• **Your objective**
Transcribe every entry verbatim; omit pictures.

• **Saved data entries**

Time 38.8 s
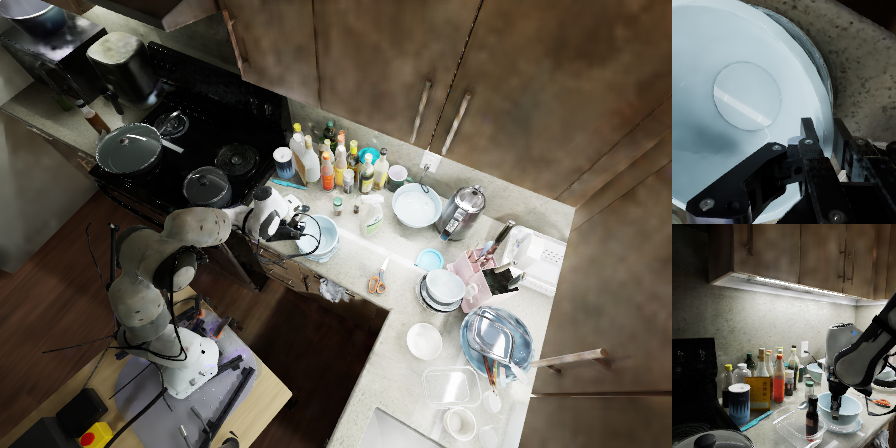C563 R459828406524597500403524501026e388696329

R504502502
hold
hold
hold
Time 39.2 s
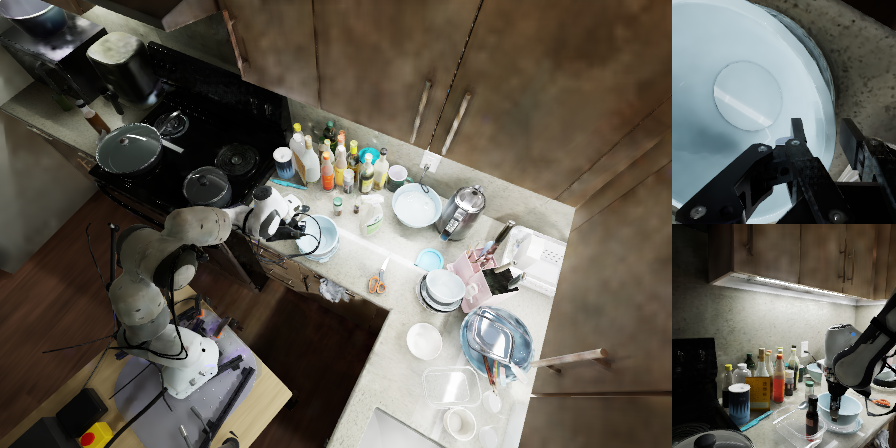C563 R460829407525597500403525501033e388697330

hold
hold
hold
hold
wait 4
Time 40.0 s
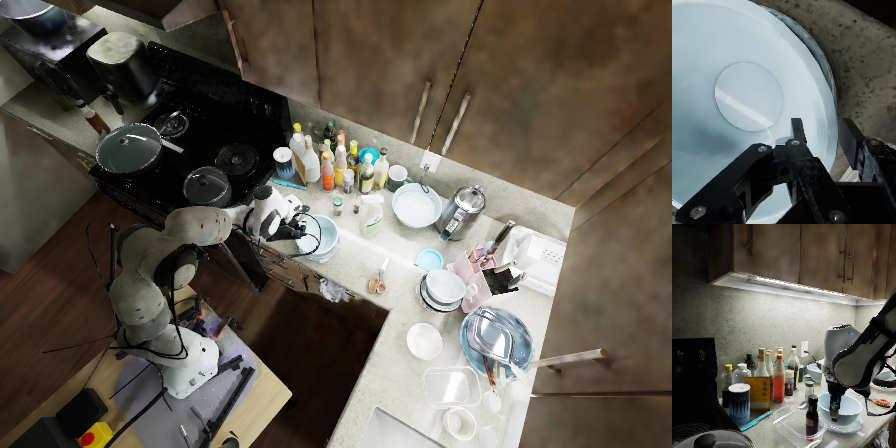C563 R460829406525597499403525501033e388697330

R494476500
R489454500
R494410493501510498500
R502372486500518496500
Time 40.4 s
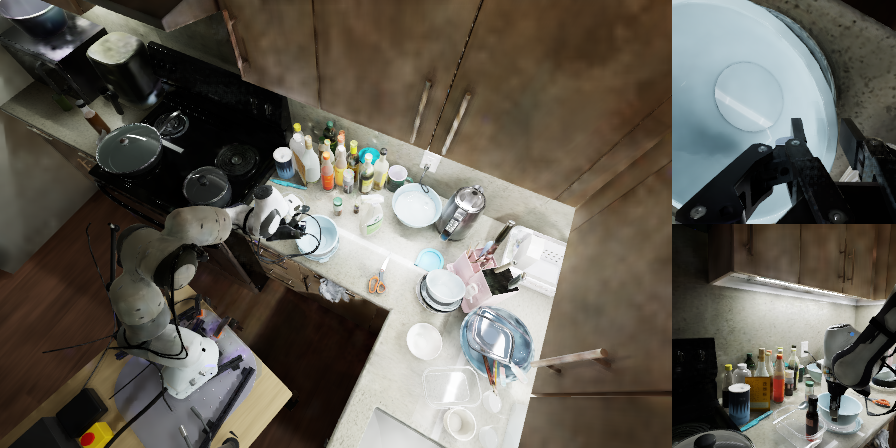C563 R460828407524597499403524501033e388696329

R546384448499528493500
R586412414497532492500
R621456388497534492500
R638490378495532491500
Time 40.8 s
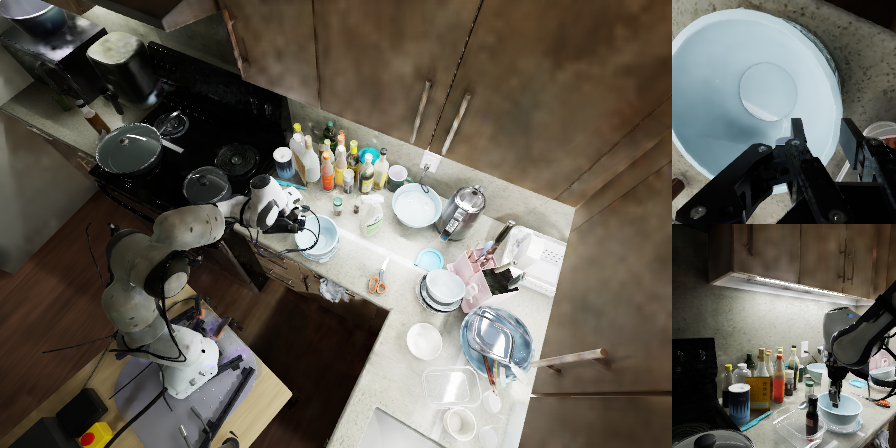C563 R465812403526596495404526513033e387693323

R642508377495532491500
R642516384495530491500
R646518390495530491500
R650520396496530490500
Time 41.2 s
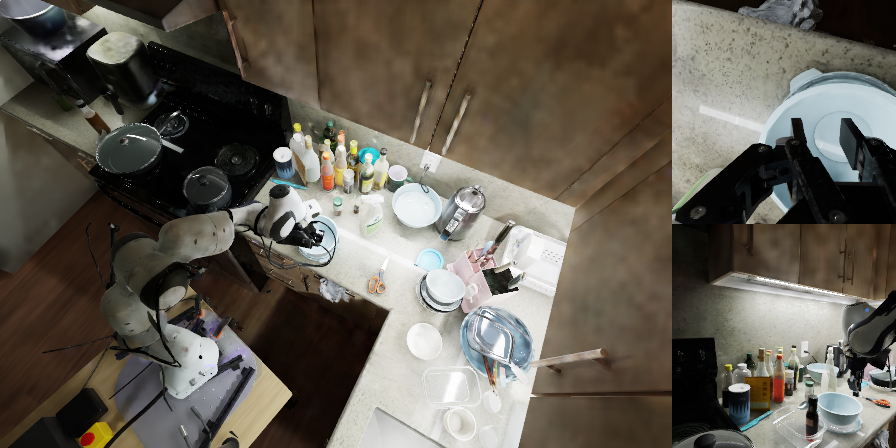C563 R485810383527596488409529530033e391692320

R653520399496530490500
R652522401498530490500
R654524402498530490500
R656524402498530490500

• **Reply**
Time 38.8 s
C563 R459828406524597500403524501026e388696329

R504502502
hold
hold
hold
Time 39.2 s
C563 R460829407525597500403525501033e388697330

hold
hold
hold
hold
wait 4
Time 40.0 s
C563 R460829406525597499403525501033e388697330

R494476500
R489454500
R494410493501510498500
R502372486500518496500
Time 40.4 s
C563 R460828407524597499403524501033e388696329

R546384448499528493500
R586412414497532492500
R621456388497534492500
R638490378495532491500
Time 40.8 s
C563 R465812403526596495404526513033e387693323

R642508377495532491500
R642516384495530491500
R646518390495530491500
R650520396496530490500
Time 41.2 s
C563 R485810383527596488409529530033e391692320

R653520399496530490500
R652522401498530490500
R654524402498530490500
R656524402498530490500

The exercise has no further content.